Another way to think geometrically about the situation is to divide the lower polygon side into a 5-meter length and an extra length shaded in red. By moving this red length up, we see that horizontal sides now all have known lengths: 5 + 3 + 3 + 5, moving from top to bottom.
As a more concrete approach, we can assign a length to segment AB below and use that information to determine the length of CD. For example, if AB = 1 meter, then CD = 7 meters. If AB = 1.5 meters, then CD = 6.5 meters. And if AB = 2 meters, then CD = 6 meters. In all three cases, the sum of AB and CD is 8 meters. While these numerical values in themselves don’t explain why the sum of lengths AB and CD should be constant, they do alert us to a mathematical pattern that we can then try to explain.
We can also examine the extreme cases. In the top illustration below, I’ve made the length of segment AB just a smidgen less than 3 meters, so for all intents and purposes, the four horizontal segments have lengths of 5, 3, 3, and 5. And in the bottom illustration, I’ve made the length of AB nearly 0, so the lengths of the three remaining horizontal segments are 5, 3, and (nearly) 8. In both extreme cases, the sum of the horizontal lengths is 16 meters.
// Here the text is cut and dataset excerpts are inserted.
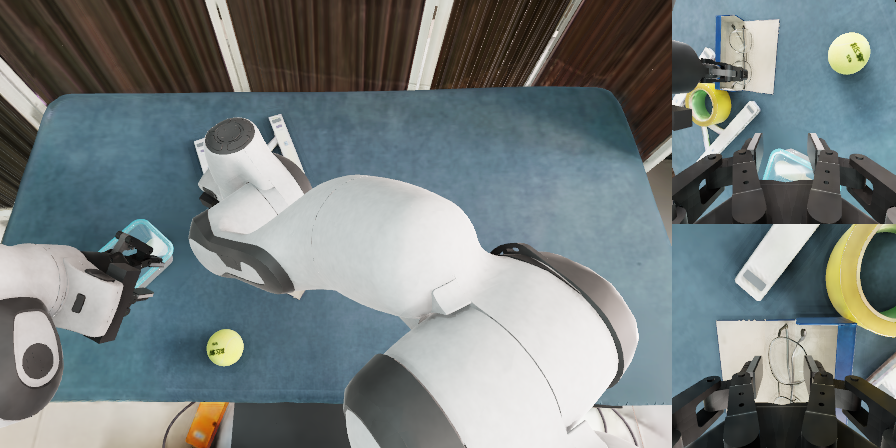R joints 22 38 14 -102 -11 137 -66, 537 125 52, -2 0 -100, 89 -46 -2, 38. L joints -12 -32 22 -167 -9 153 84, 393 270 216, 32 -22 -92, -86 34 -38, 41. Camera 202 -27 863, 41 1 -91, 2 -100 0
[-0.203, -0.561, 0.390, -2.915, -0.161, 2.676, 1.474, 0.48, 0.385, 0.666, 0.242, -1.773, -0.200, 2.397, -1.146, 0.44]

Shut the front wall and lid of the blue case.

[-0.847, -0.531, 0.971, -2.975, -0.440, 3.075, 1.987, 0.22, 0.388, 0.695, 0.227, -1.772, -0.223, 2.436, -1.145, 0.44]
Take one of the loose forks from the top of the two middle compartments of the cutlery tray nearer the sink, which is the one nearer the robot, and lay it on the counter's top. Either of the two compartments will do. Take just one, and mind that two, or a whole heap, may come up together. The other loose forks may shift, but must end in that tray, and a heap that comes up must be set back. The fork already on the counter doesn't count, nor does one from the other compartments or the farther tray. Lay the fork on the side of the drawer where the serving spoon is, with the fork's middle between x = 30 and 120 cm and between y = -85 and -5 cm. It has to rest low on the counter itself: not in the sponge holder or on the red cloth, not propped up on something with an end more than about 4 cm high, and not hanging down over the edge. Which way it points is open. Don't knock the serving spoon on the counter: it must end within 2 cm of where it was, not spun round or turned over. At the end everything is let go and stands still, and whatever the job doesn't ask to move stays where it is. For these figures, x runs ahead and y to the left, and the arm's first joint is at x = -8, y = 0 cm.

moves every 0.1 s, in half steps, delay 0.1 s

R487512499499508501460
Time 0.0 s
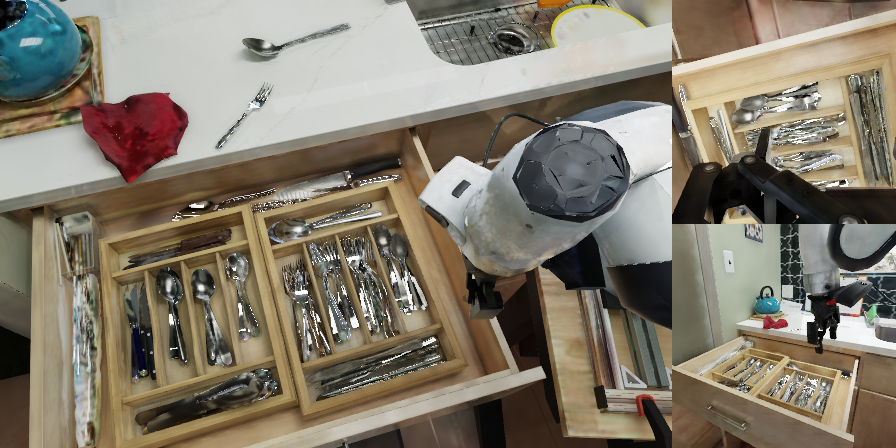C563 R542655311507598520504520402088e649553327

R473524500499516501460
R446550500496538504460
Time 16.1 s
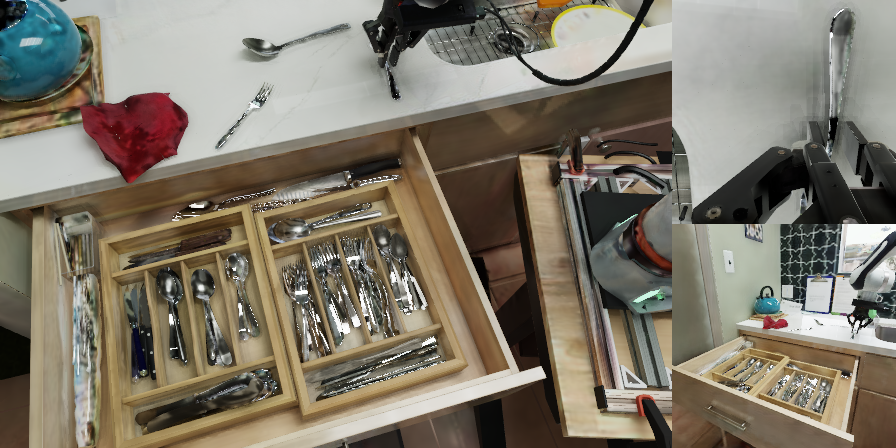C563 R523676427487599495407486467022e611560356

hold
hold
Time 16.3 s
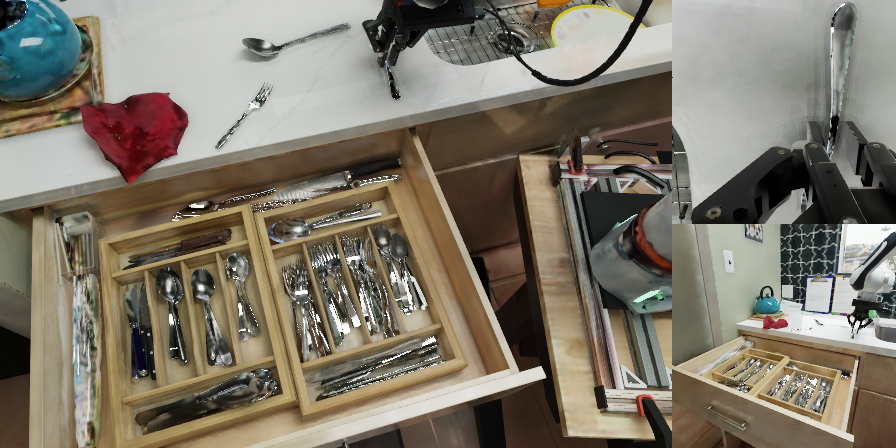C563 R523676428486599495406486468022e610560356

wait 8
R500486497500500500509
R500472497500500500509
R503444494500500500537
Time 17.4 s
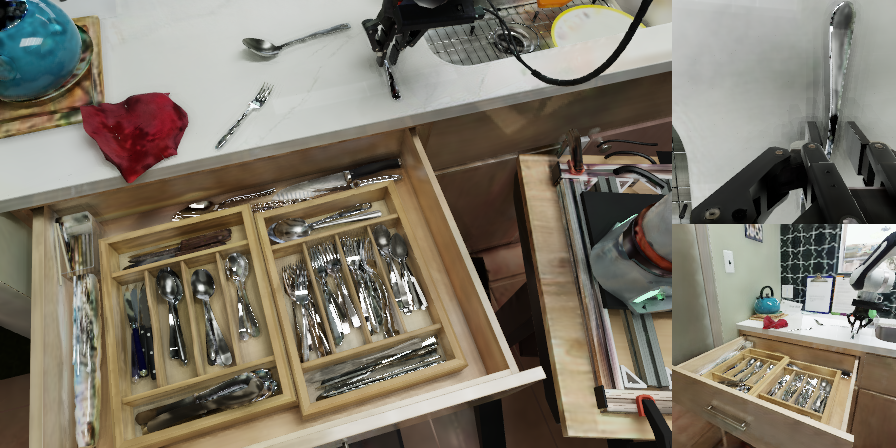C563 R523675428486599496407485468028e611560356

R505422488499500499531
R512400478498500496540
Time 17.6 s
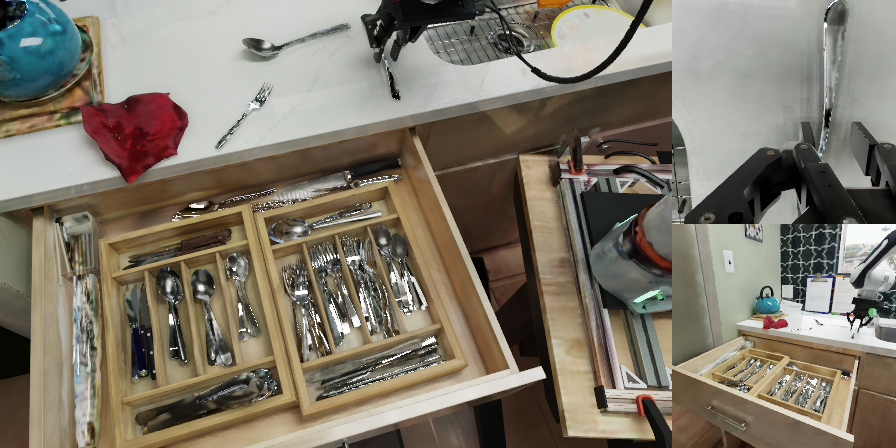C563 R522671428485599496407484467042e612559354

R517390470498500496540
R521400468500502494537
How do students in your class, whether it be third grade or high-school geometry, think about and solve this problem? Let us know!
4 thoughts on “The Perimeter Problem”
Love this blog, Daniel. Thanks for posting.
Daniel, I loved puzzling with this problem. Seeing how you showed multiple ways to approach the problem
using color, helped me see things I didn’t see the first time around!
I imagine that I am walking around the perimeter of the polygon in the clockwise direction. During the trip, I travel 8 meters east and 5 meters north, so I must also travel 8 meters west and 5 meters south to return to where I started. So the total distance is 8 + 5 + 8 + 5 = 26 meters.
I like your approach, David–so simple!